When the United States entered World War I in the spring of 1917, the Allies hoped that the mere promise of a flood of US troops would unsettle Germany and force and end to the war. The Army itself had not engaged in large-scale combat against a modern, conventional opponent since the Civil War (action in Cuba excepted), and not against a formidable foreign foe since the War of 1812. Consequently, many hoped that the war would offer the opportunity for the US Army to demonstrate its competence and professionalism. As Carol Byerly’s Fever of War details, however, the Army’s training camps helped incubate the lethal Spanish Flu, and its soldiers helped spread the disease across the country and across the world.
Byerly traces how the influenza tore through the Army across 1918. The Army was certainly prepared for illness; it had been deeply embarrassed by the typhoid epidemic in the Spanish-American War, and had invested heavily in disease prevention and management as it became necessary to garrison the Philippines and other warm climes. Indeed, the relative success of the Army’s fight against typhoid led to a great deal of optimism about the ability of the medical service to tame disease.
As is now well understood, the flu struck in three waves. It first hit in the spring, taking a toll on USA training camps, but rapidly finding itself to the front lines. At this point, however, the disease was mostly non-lethal. A much more lethal wave struck in fall, and a final wave came in the months after the war ended. Most of the deaths struck recent recruits; 35000 of the some 50000 killed died in the first four months of service. The flu killed by filling the lungs with a red fluid; victims essentially drowned in their own blood. Altogether, roughly a quarter of all US Army soldiers would catch the flu.
The impact of the flu on the war effort itself is difficult to determine. It certainly undercut US manpower during the Hundred Days Offensive, and probably sapped the strength of the Army in the Meuse-Argonne Offensive. Pershing (who came under criticism for the relative ineffectiveness of US units) believed that, by undercutting US strength, the flu allowed the British and the French to undervalue the US military contribution to the war, and thus its political contribution to the peace. The logistical impact was severe, as the disease overwhelmed the Army’s logistical infrastructure. Beds and trucks that had been prepared for battlefield wounded were now committed to those sick with the flu.
Byerly also studies the impact of the influenza on medicine within the Army, and on American medicine more generally. Roughly a third of all the doctors in the United States served in the Army during World War I, although it struggled to attract the best medical officers. For their part (as will be familiar to viewers who remember M*A*S*H) doctors resented the authority of officers whom they viewed as social, professional, and intellectual inferiors. Some doctors were altogether unexcited by the prospect of treating influenza victims, having expected to deal with combat wounds. Treatment of the sick, usually requiring close care but not dramatic intervention, usually fell to nurses. But nurses struggled to establish and maintain their authority in military hospitals.

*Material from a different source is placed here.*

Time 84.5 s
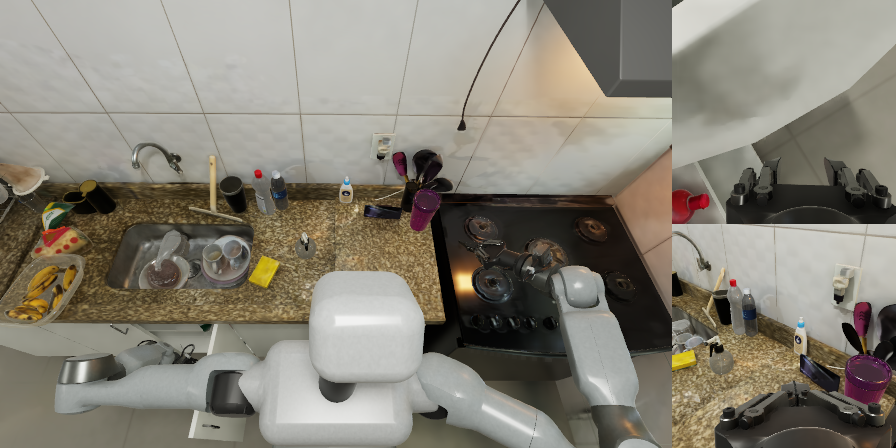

In hindsight, medical officers focused on things that they could change, rather than those they could not. On the one hand, this included improved habitability of bases and camps, and better monitoring of the progression of the disease. On the other, it resulted in efforts to assess the differential impact of the virus on different ethnic groups and social classes. This was America, after all.
The Army was a microcosm of US society, with all of the inequity that entailed. Black doctors and nurses were treated much less well than their white comrades, and were rarely if ever put in positions of authority over whites. Ironically, segregation may have prevented the disease from running through some groups of African-American soldiers, although those who did get sick usually received substandard treatment. Similarly, nurses did not initially enjoy military rank.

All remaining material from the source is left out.